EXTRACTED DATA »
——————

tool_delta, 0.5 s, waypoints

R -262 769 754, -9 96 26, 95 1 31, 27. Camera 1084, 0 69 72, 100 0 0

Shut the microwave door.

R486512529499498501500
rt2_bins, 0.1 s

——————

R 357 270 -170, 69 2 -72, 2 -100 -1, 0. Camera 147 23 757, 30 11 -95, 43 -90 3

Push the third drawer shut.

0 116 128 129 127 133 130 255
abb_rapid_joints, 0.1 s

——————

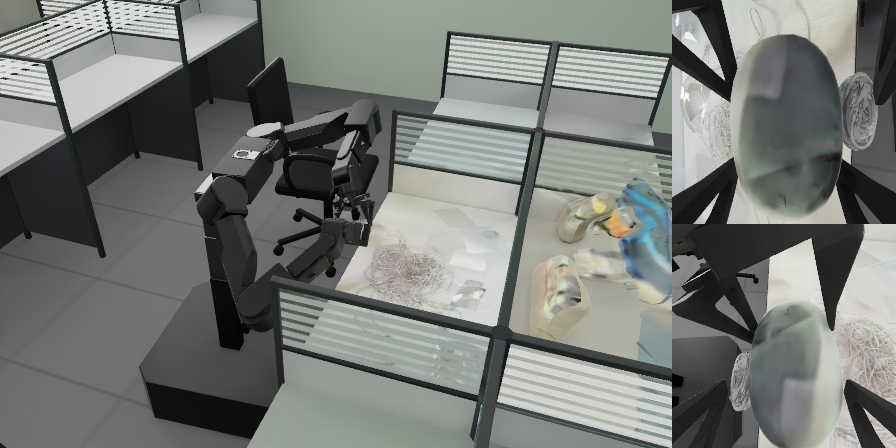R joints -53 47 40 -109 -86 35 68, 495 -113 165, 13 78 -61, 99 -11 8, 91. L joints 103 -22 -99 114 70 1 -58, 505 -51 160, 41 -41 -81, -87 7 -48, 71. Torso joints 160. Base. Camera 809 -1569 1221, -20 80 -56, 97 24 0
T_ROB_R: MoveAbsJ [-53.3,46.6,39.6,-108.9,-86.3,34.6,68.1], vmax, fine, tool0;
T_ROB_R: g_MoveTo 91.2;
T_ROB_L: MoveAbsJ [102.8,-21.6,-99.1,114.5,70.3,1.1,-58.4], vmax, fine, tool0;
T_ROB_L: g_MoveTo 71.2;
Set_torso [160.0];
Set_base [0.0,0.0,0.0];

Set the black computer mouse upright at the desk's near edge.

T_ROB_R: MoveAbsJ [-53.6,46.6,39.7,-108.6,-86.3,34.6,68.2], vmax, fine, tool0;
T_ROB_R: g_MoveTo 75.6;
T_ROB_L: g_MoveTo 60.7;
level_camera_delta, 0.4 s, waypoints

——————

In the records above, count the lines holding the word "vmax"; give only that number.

3